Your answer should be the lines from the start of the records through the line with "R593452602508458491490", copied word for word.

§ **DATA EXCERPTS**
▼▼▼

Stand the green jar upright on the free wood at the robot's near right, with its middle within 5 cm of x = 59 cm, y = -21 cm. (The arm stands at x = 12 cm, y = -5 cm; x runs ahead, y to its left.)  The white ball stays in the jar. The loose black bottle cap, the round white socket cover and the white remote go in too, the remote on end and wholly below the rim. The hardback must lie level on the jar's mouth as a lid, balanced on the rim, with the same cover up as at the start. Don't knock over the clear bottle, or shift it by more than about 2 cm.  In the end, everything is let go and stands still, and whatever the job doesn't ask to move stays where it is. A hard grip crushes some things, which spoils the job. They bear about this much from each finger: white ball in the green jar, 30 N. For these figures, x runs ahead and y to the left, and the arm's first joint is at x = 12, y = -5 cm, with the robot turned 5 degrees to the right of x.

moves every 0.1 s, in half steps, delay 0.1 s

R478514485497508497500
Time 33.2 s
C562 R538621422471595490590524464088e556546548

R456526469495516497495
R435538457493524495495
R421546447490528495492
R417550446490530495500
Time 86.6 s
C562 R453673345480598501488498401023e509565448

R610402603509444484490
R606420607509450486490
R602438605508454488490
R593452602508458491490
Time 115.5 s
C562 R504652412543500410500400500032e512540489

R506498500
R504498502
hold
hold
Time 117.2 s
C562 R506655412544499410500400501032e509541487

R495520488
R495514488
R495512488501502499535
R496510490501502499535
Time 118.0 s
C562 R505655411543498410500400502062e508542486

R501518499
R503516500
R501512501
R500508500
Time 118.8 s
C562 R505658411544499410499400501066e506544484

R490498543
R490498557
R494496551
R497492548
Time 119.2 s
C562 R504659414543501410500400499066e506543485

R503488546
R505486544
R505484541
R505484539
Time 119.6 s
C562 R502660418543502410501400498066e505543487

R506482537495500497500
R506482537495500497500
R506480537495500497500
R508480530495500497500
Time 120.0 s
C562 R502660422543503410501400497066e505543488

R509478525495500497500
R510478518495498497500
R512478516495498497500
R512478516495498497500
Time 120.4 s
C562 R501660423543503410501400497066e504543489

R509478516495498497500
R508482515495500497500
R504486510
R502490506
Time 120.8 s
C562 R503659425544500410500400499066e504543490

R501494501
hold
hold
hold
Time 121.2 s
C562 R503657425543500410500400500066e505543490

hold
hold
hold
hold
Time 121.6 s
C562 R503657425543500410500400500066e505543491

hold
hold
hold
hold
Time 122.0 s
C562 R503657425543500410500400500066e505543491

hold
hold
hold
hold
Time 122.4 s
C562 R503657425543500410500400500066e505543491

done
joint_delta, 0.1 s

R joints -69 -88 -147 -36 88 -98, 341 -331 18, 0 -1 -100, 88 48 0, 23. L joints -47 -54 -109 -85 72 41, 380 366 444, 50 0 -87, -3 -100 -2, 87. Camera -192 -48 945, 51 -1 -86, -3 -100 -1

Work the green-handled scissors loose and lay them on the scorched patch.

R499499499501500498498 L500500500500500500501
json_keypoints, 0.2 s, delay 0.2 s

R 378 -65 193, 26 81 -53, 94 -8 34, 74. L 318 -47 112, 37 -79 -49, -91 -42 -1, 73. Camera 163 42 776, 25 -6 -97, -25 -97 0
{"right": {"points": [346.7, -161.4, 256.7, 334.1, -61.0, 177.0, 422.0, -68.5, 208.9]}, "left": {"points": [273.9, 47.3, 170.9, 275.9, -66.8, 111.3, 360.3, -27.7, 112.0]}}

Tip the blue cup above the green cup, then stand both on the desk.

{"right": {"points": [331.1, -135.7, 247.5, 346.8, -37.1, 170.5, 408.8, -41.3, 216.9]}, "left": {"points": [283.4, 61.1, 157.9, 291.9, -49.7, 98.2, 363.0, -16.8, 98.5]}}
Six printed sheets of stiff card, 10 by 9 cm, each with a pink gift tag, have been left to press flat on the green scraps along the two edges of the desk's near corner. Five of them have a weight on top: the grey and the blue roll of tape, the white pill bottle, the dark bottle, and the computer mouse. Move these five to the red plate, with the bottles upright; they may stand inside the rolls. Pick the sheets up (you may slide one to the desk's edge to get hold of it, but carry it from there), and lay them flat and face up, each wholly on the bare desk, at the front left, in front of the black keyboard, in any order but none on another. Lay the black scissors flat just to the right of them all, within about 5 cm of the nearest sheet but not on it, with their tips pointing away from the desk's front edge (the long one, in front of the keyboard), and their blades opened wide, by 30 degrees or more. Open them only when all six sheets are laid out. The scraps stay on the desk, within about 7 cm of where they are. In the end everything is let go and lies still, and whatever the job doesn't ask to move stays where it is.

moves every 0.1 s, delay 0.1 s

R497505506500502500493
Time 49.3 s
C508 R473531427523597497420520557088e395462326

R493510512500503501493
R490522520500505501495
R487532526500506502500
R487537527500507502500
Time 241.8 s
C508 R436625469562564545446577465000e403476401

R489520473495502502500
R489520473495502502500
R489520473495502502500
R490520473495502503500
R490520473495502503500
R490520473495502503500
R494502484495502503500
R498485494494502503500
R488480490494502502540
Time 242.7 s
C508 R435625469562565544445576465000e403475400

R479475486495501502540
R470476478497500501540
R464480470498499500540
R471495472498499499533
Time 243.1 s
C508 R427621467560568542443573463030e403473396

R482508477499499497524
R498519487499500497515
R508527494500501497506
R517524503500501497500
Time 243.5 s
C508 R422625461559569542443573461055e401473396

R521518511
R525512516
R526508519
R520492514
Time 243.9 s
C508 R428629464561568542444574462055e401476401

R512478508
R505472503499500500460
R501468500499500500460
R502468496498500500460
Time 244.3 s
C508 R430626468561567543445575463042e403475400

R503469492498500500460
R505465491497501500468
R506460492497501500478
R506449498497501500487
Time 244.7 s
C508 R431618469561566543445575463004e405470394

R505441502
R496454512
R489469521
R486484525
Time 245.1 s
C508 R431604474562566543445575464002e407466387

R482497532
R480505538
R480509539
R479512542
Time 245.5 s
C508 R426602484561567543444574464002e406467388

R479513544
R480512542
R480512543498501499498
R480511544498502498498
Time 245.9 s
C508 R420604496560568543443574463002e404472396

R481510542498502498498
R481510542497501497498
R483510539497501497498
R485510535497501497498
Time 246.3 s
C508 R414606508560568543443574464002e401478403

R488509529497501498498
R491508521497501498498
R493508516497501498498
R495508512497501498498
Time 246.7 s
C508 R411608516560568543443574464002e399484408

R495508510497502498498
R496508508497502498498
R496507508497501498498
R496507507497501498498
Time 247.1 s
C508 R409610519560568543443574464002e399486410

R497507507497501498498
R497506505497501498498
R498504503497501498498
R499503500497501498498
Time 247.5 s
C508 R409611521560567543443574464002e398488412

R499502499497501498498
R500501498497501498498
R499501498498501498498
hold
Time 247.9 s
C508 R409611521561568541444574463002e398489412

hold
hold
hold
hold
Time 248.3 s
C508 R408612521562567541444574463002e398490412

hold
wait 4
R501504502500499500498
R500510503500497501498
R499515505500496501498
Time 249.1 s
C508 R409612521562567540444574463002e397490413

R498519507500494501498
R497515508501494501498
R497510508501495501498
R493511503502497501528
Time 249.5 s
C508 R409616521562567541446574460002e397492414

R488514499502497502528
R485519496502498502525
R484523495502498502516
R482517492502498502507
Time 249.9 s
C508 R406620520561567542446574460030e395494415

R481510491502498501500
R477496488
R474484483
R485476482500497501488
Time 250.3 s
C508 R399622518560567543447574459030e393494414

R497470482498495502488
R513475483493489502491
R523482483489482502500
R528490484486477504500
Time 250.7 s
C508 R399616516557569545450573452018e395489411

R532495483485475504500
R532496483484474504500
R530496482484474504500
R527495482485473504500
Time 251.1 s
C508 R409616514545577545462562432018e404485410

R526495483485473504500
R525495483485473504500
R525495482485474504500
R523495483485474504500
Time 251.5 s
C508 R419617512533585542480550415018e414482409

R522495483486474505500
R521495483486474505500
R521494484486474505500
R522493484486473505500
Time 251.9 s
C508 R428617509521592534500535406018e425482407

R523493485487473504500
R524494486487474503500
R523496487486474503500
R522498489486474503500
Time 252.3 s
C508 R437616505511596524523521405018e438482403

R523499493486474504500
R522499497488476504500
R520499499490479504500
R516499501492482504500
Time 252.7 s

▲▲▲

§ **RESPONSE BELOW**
Stand the green jar upright on the free wood at the robot's near right, with its middle within 5 cm of x = 59 cm, y = -21 cm. (The arm stands at x = 12 cm, y = -5 cm; x runs ahead, y to its left.)  The white ball stays in the jar. The loose black bottle cap, the round white socket cover and the white remote go in too, the remote on end and wholly below the rim. The hardback must lie level on the jar's mouth as a lid, balanced on the rim, with the same cover up as at the start. Don't knock over the clear bottle, or shift it by more than about 2 cm.  In the end, everything is let go and stands still, and whatever the job doesn't ask to move stays where it is. A hard grip crushes some things, which spoils the job. They bear about this much from each finger: white ball in the green jar, 30 N. For these figures, x runs ahead and y to the left, and the arm's first joint is at x = 12, y = -5 cm, with the robot turned 5 degrees to the right of x.

moves every 0.1 s, in half steps, delay 0.1 s

R478514485497508497500
Time 33.2 s
C562 R538621422471595490590524464088e556546548

R456526469495516497495
R435538457493524495495
R421546447490528495492
R417550446490530495500
Time 86.6 s
C562 R453673345480598501488498401023e509565448

R610402603509444484490
R606420607509450486490
R602438605508454488490
R593452602508458491490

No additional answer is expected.